La guerra hizo el resto, agravando el clima de inquietud y ofreciendo una oportunidad única a un sistema de televisión que (con excepciones cada vez más raras) se mostró hostil al gobierno. En estas regiones, hemos denunciado, hasta el agotamiento, el método “tres contra uno” (inventado por La7 y ahora exportado a otros lugares), así como la confusión deliberada y sistemática entre guerra y discusiones sobre referéndum. Lo que surgió fue una burbuja negativa, un conjunto de miedos (facturas, energía, conflictos) que encontraron su salida en un fuerte impulso por el no. La justicia saldrá perdiendo si no se reforma durante al menos veinte años.

En cuanto a las políticas de 2027, comienza un año en el que los oponentes de Meloni sueñan con un vía crucis. Se unirán: la victoria les da esperanza y les anima a seguir la peor línea, la más vulgar y la más antiliberal.

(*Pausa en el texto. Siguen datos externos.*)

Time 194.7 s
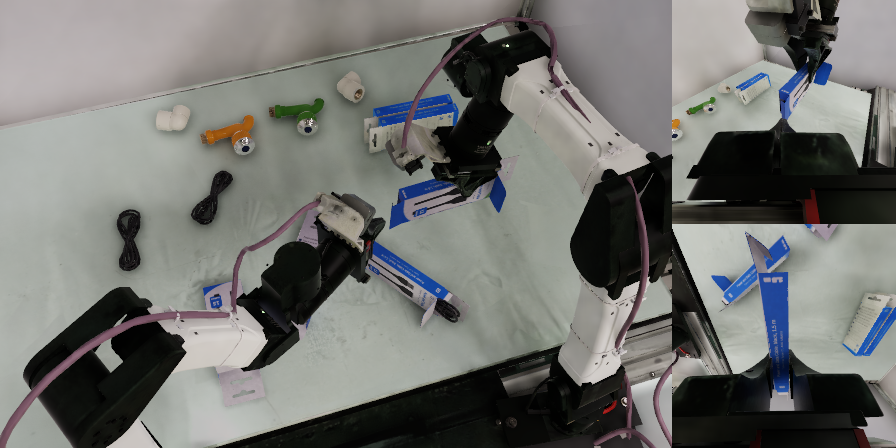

¿Y aquí? Mi opinión es conocida. Hay tres operaciones a definir. Primero: una aceleración enorme y visible en cuestiones de seguridad e inmigración. En segundo lugar: no esperar a la ley de finanzas para los recortes de impuestos y otras medidas favorables al crecimiento, que deberían anticiparse mediante un decreto antes del verano. Tercero: exigir un reequilibrio de los programas de televisión públicos y privados en nombre de un mínimo de corrección. Con este televisor, el centro derecha empieza a verse rodeado.

PD
¿Has visto a los ganadores? Magistrados cantando “Bella ciao” y la inefable Bachelet hablando de partisanos, tratando así implícitamente a los partidarios del Sí como fascistas. Y esto es sólo el comienzo.